We first wanted to do some exploratory analysis on the data.
First, we wanted to find the average family size of the passengers. Here is the code and output.
hist(train$Family_size, col = "blue", breaks = 15)
With this Histogram, we can see that the normalized family size for the majority of passengers is less than .20.This means their is a great disparity in the amount of passengers that are traveling with no/few family members than there are with many.
Next, we wanted to check the fare prices that the passengers payed.
hist(train$Fare, col = "green", breaks = 15)
Again, the data shows that the majority normalized fare payed for the voyage is below .20. This means that the majority of passengers payed a small fare compared to the minority of passengers who payed a much larger fare. This makes sense as the price and passenger disparity between the first, second, and third class was very prevalent for Titanic’s maiden voyage.
With some of the Exploratory data finished, it time for us to ask some questions. For this data set, we want chose three:
1. Did Men survive more or less in proportion to women?
2. Is passenger class a good predictor for survival rate?
3. Is a larger family size better for survival?
For this first question, we feel a good starting point would be to map the survival rates by Sex, to see if there is any correlation.
p <- ggplot(train) + aes(Sex,Survived)
p + geom_jitter()
This chart compares survival rates (1 = survived, 0 = did not survive) with Males(1) and Females(0). This chart shows that, overall, men have a lower number of survivors compared to other men, and women have a higher survival rate compared to other women. This data helps us see that Women most likely had a higher survival rate than men. However, more analysis is needed on whether being single or not is important for survival.

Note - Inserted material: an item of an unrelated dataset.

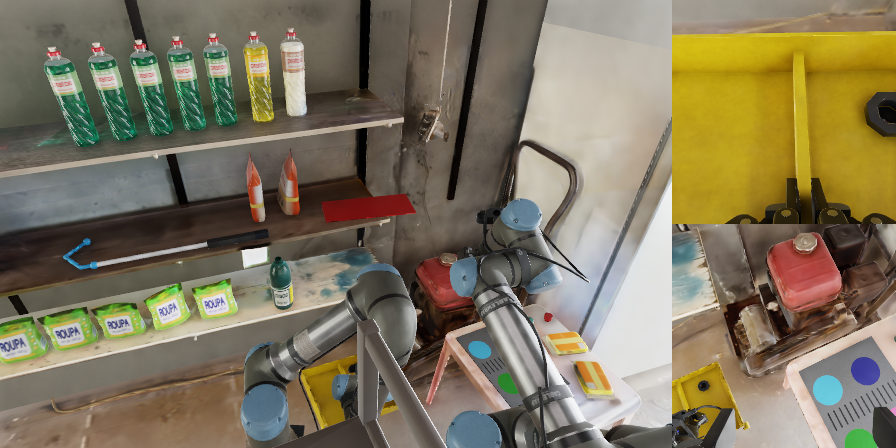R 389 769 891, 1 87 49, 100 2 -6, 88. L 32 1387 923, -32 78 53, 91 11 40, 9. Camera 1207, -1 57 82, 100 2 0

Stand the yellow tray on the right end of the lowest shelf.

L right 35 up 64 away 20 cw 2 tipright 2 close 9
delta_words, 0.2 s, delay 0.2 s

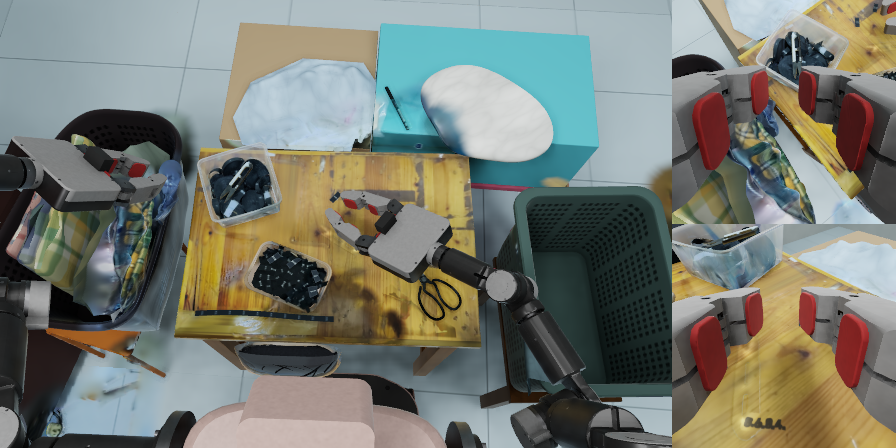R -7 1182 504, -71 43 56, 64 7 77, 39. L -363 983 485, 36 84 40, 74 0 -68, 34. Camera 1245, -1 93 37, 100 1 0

For this next question, we want to know whether a passenger’s class would effect their survival rate. We believe a good start would to analyze the proportion of passengers in each class and their survival rate.
p <- ggplot(train) + aes(Pclass_1,Survived)
p + geom_jitter()
p2 <- ggplot(train) + aes(Pclass_2,Survived)
p2 + geom_jitter()
p3 <- ggplot(train) + aes(Pclass_3,Survived)
p3 + geom_jitter()
After plotting the three charts, we can see that there is some different in survival rate between the three classes. With further analysis, we may be able to raise our confidence in passenger class being an accurate predictor of survival.
Our final question tasks us with determining whether a larger family size can increase the survival rate for each passenger. The best way to start answering this question is to compare survival rate with family size.
p4 <- ggplot(train) + aes(Family_size,Survived)
p4 + geom_jitter()
This chart is very interesting. The chart shows that passenger’s with the largest amount of family members seemed to not survive the voyage. However, more analysis needs to be made to answer our question. Maybe comparing family size to passenger class could paint a better picture for out analysis.